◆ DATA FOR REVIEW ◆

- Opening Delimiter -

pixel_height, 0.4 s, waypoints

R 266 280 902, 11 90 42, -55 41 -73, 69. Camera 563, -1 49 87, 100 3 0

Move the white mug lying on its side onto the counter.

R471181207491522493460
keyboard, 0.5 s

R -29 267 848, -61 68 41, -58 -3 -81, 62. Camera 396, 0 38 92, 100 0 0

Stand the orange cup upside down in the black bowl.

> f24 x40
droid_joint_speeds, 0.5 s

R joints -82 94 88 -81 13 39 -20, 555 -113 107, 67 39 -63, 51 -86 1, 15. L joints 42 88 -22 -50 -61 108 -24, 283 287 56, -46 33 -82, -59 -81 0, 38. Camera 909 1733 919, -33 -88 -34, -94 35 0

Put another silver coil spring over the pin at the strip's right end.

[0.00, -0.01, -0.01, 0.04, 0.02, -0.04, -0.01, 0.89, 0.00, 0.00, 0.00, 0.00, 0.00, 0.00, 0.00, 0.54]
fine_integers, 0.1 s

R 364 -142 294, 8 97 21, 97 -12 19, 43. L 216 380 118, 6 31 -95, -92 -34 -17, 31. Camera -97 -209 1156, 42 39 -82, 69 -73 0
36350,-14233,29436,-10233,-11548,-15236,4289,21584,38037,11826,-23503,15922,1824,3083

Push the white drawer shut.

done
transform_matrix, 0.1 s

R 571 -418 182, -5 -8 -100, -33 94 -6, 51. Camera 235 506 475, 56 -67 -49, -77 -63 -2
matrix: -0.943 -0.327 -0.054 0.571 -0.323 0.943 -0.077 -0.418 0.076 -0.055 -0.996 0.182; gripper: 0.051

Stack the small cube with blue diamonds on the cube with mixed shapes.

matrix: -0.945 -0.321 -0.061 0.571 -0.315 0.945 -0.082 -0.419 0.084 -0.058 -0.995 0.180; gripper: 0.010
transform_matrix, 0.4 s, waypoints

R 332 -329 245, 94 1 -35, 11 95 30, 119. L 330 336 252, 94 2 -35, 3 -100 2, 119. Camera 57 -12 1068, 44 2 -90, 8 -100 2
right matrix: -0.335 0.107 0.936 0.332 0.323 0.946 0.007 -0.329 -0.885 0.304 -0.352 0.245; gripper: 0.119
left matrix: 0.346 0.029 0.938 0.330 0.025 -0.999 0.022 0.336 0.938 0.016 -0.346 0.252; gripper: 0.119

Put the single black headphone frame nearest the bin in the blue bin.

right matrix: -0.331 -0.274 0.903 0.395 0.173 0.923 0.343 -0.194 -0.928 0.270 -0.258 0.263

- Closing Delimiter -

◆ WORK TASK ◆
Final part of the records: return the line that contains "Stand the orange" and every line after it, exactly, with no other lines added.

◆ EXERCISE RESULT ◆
Stand the orange cup upside down in the black bowl.

> f24 x40
droid_joint_speeds, 0.5 s

R joints -82 94 88 -81 13 39 -20, 555 -113 107, 67 39 -63, 51 -86 1, 15. L joints 42 88 -22 -50 -61 108 -24, 283 287 56, -46 33 -82, -59 -81 0, 38. Camera 909 1733 919, -33 -88 -34, -94 35 0

Put another silver coil spring over the pin at the strip's right end.

[0.00, -0.01, -0.01, 0.04, 0.02, -0.04, -0.01, 0.89, 0.00, 0.00, 0.00, 0.00, 0.00, 0.00, 0.00, 0.54]
fine_integers, 0.1 s

R 364 -142 294, 8 97 21, 97 -12 19, 43. L 216 380 118, 6 31 -95, -92 -34 -17, 31. Camera -97 -209 1156, 42 39 -82, 69 -73 0
36350,-14233,29436,-10233,-11548,-15236,4289,21584,38037,11826,-23503,15922,1824,3083

Push the white drawer shut.

done
transform_matrix, 0.1 s

R 571 -418 182, -5 -8 -100, -33 94 -6, 51. Camera 235 506 475, 56 -67 -49, -77 -63 -2
matrix: -0.943 -0.327 -0.054 0.571 -0.323 0.943 -0.077 -0.418 0.076 -0.055 -0.996 0.182; gripper: 0.051

Stack the small cube with blue diamonds on the cube with mixed shapes.

matrix: -0.945 -0.321 -0.061 0.571 -0.315 0.945 -0.082 -0.419 0.084 -0.058 -0.995 0.180; gripper: 0.010
transform_matrix, 0.4 s, waypoints

R 332 -329 245, 94 1 -35, 11 95 30, 119. L 330 336 252, 94 2 -35, 3 -100 2, 119. Camera 57 -12 1068, 44 2 -90, 8 -100 2
right matrix: -0.335 0.107 0.936 0.332 0.323 0.946 0.007 -0.329 -0.885 0.304 -0.352 0.245; gripper: 0.119
left matrix: 0.346 0.029 0.938 0.330 0.025 -0.999 0.022 0.336 0.938 0.016 -0.346 0.252; gripper: 0.119

Put the single black headphone frame nearest the bin in the blue bin.

right matrix: -0.331 -0.274 0.903 0.395 0.173 0.923 0.343 -0.194 -0.928 0.270 -0.258 0.263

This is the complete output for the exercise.